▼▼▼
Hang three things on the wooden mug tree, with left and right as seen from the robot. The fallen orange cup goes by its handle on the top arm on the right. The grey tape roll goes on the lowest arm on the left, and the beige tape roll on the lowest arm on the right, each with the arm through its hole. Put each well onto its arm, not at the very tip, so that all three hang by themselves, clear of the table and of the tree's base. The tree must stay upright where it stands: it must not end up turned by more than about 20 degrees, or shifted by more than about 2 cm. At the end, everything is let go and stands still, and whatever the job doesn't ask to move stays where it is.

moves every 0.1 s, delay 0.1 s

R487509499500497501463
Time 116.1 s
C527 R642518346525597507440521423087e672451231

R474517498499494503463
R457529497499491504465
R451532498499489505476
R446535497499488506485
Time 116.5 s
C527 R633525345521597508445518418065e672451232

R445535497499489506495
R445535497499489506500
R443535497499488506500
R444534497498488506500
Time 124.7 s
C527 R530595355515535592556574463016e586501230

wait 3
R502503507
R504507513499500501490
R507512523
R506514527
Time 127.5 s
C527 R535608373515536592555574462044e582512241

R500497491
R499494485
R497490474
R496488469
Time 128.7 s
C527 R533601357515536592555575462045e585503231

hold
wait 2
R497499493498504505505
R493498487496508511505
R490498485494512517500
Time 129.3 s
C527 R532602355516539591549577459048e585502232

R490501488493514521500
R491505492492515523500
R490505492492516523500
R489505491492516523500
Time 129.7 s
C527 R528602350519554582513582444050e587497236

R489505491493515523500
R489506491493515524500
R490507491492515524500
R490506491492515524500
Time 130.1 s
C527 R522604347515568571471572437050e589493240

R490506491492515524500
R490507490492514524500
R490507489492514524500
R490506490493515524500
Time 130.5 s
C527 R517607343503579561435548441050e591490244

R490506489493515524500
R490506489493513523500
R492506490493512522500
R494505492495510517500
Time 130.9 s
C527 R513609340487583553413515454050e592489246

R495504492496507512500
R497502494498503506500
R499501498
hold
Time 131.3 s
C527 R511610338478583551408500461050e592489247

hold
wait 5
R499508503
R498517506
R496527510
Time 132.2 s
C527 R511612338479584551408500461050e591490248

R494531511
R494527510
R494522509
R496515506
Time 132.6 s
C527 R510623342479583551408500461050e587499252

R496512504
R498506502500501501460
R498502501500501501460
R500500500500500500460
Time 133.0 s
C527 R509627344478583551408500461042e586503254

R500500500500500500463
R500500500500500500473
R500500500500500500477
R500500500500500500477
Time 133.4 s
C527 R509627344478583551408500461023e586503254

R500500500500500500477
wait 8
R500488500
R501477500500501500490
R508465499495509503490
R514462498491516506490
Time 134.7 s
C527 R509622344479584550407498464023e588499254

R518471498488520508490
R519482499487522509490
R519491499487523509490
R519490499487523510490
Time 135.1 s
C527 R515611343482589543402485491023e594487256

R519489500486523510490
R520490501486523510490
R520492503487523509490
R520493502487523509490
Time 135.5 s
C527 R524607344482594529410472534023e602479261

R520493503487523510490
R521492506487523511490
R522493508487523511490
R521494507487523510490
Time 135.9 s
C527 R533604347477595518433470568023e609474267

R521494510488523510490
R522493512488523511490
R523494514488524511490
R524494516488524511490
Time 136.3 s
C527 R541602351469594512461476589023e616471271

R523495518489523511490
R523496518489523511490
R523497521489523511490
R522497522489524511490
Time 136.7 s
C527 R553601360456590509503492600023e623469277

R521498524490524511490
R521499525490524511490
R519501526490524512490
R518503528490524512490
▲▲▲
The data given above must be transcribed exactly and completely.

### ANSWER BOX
Hang three things on the wooden mug tree, with left and right as seen from the robot. The fallen orange cup goes by its handle on the top arm on the right. The grey tape roll goes on the lowest arm on the left, and the beige tape roll on the lowest arm on the right, each with the arm through its hole. Put each well onto its arm, not at the very tip, so that all three hang by themselves, clear of the table and of the tree's base. The tree must stay upright where it stands: it must not end up turned by more than about 20 degrees, or shifted by more than about 2 cm. At the end, everything is let go and stands still, and whatever the job doesn't ask to move stays where it is.

moves every 0.1 s, delay 0.1 s

R487509499500497501463
Time 116.1 s
C527 R642518346525597507440521423087e672451231

R474517498499494503463
R457529497499491504465
R451532498499489505476
R446535497499488506485
Time 116.5 s
C527 R633525345521597508445518418065e672451232

R445535497499489506495
R445535497499489506500
R443535497499488506500
R444534497498488506500
Time 124.7 s
C527 R530595355515535592556574463016e586501230

wait 3
R502503507
R504507513499500501490
R507512523
R506514527
Time 127.5 s
C527 R535608373515536592555574462044e582512241

R500497491
R499494485
R497490474
R496488469
Time 128.7 s
C527 R533601357515536592555575462045e585503231

hold
wait 2
R497499493498504505505
R493498487496508511505
R490498485494512517500
Time 129.3 s
C527 R532602355516539591549577459048e585502232

R490501488493514521500
R491505492492515523500
R490505492492516523500
R489505491492516523500
Time 129.7 s
C527 R528602350519554582513582444050e587497236

R489505491493515523500
R489506491493515524500
R490507491492515524500
R490506491492515524500
Time 130.1 s
C527 R522604347515568571471572437050e589493240

R490506491492515524500
R490507490492514524500
R490507489492514524500
R490506490493515524500
Time 130.5 s
C527 R517607343503579561435548441050e591490244

R490506489493515524500
R490506489493513523500
R492506490493512522500
R494505492495510517500
Time 130.9 s
C527 R513609340487583553413515454050e592489246

R495504492496507512500
R497502494498503506500
R499501498
hold
Time 131.3 s
C527 R511610338478583551408500461050e592489247

hold
wait 5
R499508503
R498517506
R496527510
Time 132.2 s
C527 R511612338479584551408500461050e591490248

R494531511
R494527510
R494522509
R496515506
Time 132.6 s
C527 R510623342479583551408500461050e587499252

R496512504
R498506502500501501460
R498502501500501501460
R500500500500500500460
Time 133.0 s
C527 R509627344478583551408500461042e586503254

R500500500500500500463
R500500500500500500473
R500500500500500500477
R500500500500500500477
Time 133.4 s
C527 R509627344478583551408500461023e586503254

R500500500500500500477
wait 8
R500488500
R501477500500501500490
R508465499495509503490
R514462498491516506490
Time 134.7 s
C527 R509622344479584550407498464023e588499254

R518471498488520508490
R519482499487522509490
R519491499487523509490
R519490499487523510490
Time 135.1 s
C527 R515611343482589543402485491023e594487256

R519489500486523510490
R520490501486523510490
R520492503487523509490
R520493502487523509490
Time 135.5 s
C527 R524607344482594529410472534023e602479261

R520493503487523510490
R521492506487523511490
R522493508487523511490
R521494507487523510490
Time 135.9 s
C527 R533604347477595518433470568023e609474267

R521494510488523510490
R522493512488523511490
R523494514488524511490
R524494516488524511490
Time 136.3 s
C527 R541602351469594512461476589023e616471271

R523495518489523511490
R523496518489523511490
R523497521489523511490
R522497522489524511490
Time 136.7 s
C527 R553601360456590509503492600023e623469277

R521498524490524511490
R521499525490524511490
R519501526490524512490
R518503528490524512490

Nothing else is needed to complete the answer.